И оперативника как ветром сдуло, Колька же в задумчивости допивал светло-коричневый больничный кофе.
Но в целом вся эта история окончательно убедила его в том, что миссия у отдела в высшей степени благородная — это сколько же еще жизней стриг мог забрать, если бы они не вмешались? Наверное, много. Так что он, Колька, попал в место хоть и не слишком безопасное, но точно нужное для людей и дико интересное. По крайней мере, уходить ему из отдела теперь точно не хотелось, тем более что эта история окончательно сделала его своим. Нет, его по-прежнему считали новичком, но он ощущал, что в команду его приняли.
Впрочем, места своего в отделе у него так и не появилось, как он сидел за столом дежурного, так за ним и остался. Увы и ах — кабинетов в особнячке свободных не было, хотя он вроде бы был достаточно велик по площади. Несколько комнат на втором этаже было занято ветеранами, что же было за остальными закрытыми дверями, Кольке не говорили. У него самого были догадки на этот счет, но он предпочитал держать их при себе.
Дни бежали, зима календарная уже закончилась, наступил март.

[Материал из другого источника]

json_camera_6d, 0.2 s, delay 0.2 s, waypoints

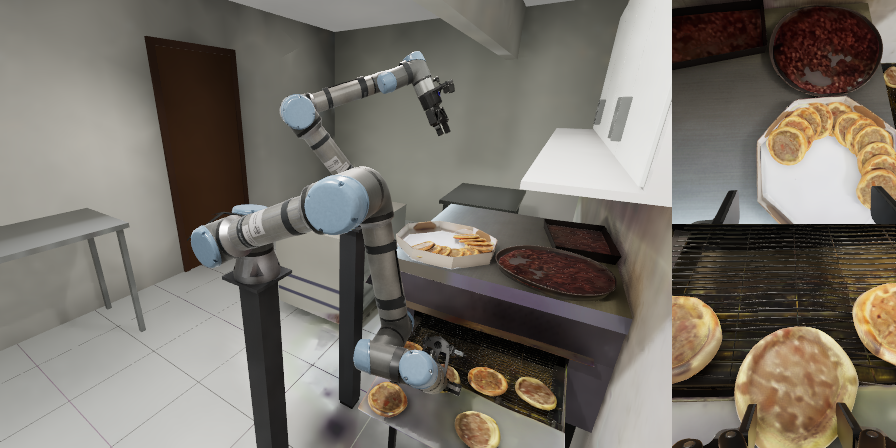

Впрочем, в Москве сам факт того, что уже пришла весна — это не повод для радости. Иной март — хуже февраля, в нем и мороз сильнее, и снега может навалить по колено.
Вот и в этот предпраздничный день непогода разгулялась — с утра за снежной пеленой не видно было ни зги, к полудню более-менее развиднелось, но небо было мрачно-серое, готовое в любой момент организовать горожанам вторую серию снегопада, о чем недвусмысленно говорила мелкая мокрая труха, летящая сверху.